Cheng and colleagues examined mouse hippocampus infarct size (volume) three days after ischemic injury and found that NR treatment reduces the spread of dead neurons, as shown by a reduction in the infarct size. Additional measurements showed that NR treatment partially reverses neuronal damage and suppresses cell death. These findings suggest that NR helps to maintain cellular energy and slow down the spread of cell death upon ischemic injury.
NR Helps Prevent a Cellular Energy Crisis
NR is known to activate enzymes called Sirt1 and AMPK, which restore energy balance in times of energy crisis by stimulating ATP production. NR likely does this by increasing the synthesis of NAD+, which Sirt1 uses as fuel. Sirt1 then activates AMPK. NAD+ itself also plays an essential role in mitochondrial ATP production. Thus, by boosting NAD+ and activating Sirt1 and AMPK, NR could exert its effects on ischemic injury by preventing a cellular energy crisis.
Cheng and colleagues measured NAD+, ATP, Sirt1, and AMPK at different time points from the hippocampus of mice after ischemic injury. Upon ischemic injury, NAD+ and ATP levels dropped with a 40% decrease in ATP, confirming a cellular energy crisis. NR treatment replenished the production of NAD+ and ATP six hours after injury. Sirt1 and AMPK activity also increased after 6 hours.
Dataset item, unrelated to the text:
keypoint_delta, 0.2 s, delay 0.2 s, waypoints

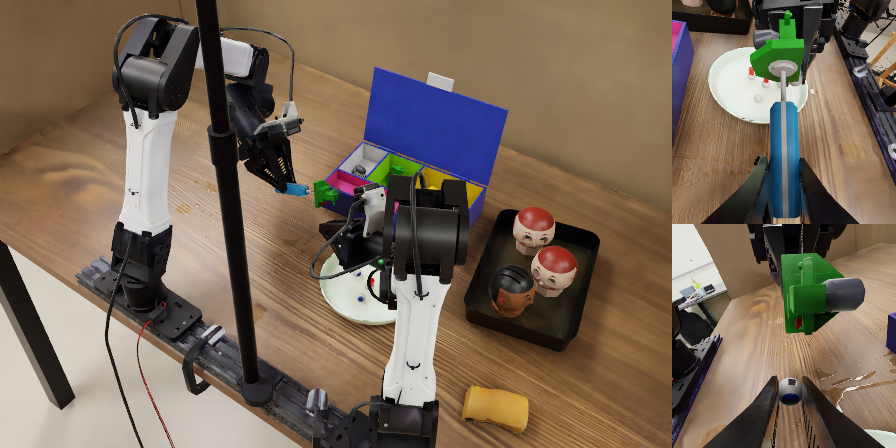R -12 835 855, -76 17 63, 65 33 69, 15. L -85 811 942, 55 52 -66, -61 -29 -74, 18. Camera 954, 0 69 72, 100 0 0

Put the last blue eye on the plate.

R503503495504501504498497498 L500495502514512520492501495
These results suggest that by increasing the production of NAD+, treatment with NR helped salvage the energy supply by activating Sirt1/AMPK.
Timing Is Everything
When it comes to stroke, they say “time is brain.” When an individual has a stroke, the blocked artery must be repaired with reperfusion therapy, which restores blood flow to the site of occlusion. Until the artery is unblocked, more and more brain tissue is damaged. Thus, time is a critical factor in preventing brain damage for stroke victims. For the model used by Cheng and colleagues, reperfusion occurred 45 minutes after ischemic injury. NR treatment was then given 20 minutes after reperfusion. In humans, reperfusion may not occur for hours. Still, NR could help reduce brain damage after reperfusion or it could be administered before reperfusion. Since NR is not a fast-activating compound, taking 6 hours to have a significant effect in this study, future studies will need to examine the most critical time points for NR administration in the case of ischemic injury.
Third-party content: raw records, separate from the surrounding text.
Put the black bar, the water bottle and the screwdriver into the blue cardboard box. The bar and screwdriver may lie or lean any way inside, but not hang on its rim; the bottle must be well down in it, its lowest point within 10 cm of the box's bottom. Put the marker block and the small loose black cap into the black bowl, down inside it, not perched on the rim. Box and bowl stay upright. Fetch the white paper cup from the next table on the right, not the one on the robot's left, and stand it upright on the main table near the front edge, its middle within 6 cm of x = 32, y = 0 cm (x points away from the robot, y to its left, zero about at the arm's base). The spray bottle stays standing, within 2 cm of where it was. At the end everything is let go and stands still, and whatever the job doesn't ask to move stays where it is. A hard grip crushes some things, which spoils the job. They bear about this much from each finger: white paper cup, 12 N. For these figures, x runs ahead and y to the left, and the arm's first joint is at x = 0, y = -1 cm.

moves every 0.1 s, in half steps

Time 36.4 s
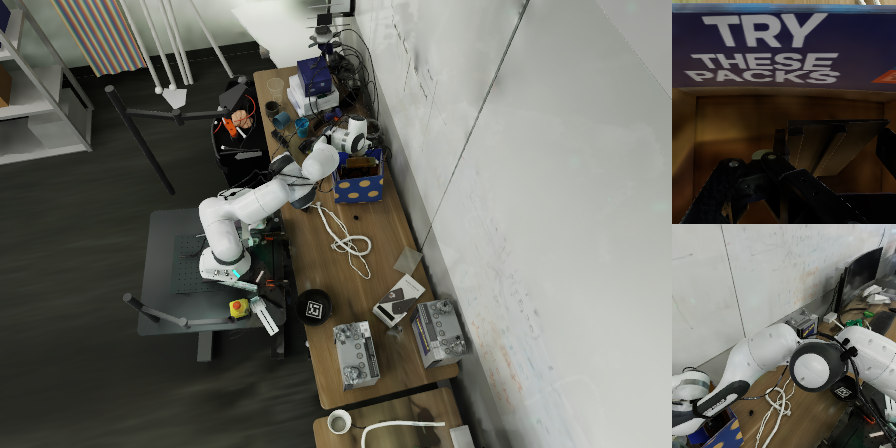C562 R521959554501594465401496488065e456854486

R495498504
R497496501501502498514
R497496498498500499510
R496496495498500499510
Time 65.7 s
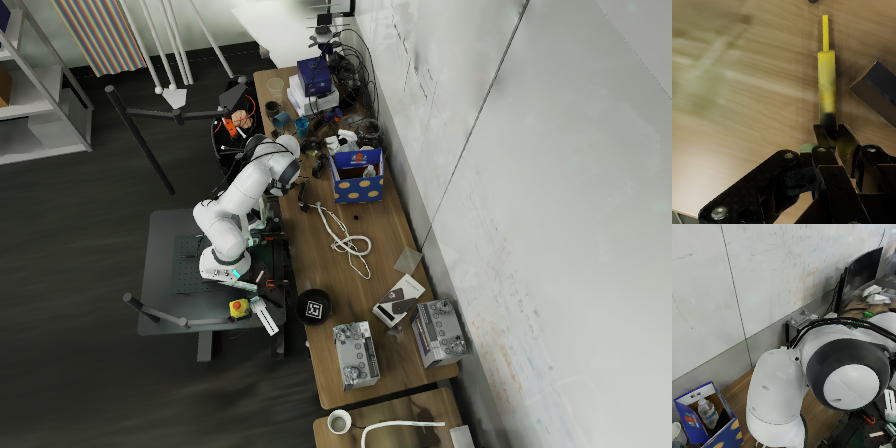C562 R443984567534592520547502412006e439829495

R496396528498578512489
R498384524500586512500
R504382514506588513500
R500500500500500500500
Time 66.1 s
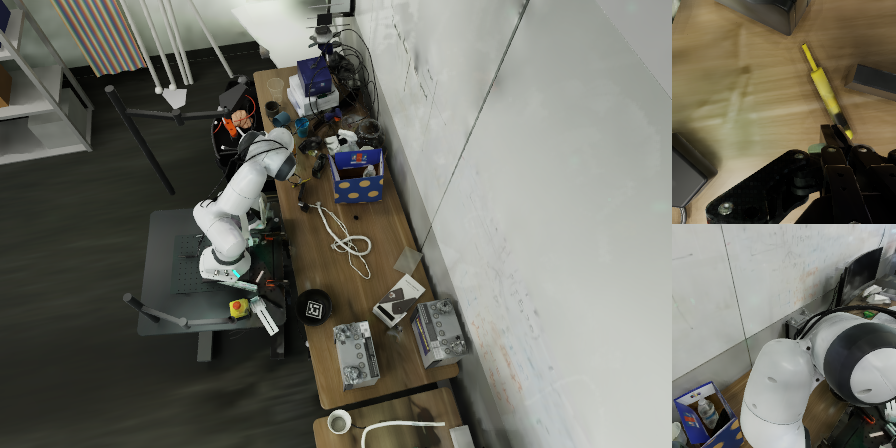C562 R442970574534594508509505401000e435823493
Is NR a Neuroprotective Treatment?
This study confirms what was found in a similar study using another NAD+ booster, NMN. In previous animal studies, NR has also been shown to improve cognitive function and increase lifespan. NR has been shown to rescue neurons in cell models for Alzheimer’s disease and improve neuron generation in an amyotrophic lateral sclerosis mouse model. These studies support the neuroprotective effect of NR observed in this study. NR treatment has been shown to raise NAD+ levels in humans, which could make it applicable in treating cognitive deficits in humans. Additionally, NR has been shown to improve the underlying defects of Parkinson’s disease. Overall, NR could have more of a preventative effect on the cognitive decline associated with aging, as NAD+ levels decline with age.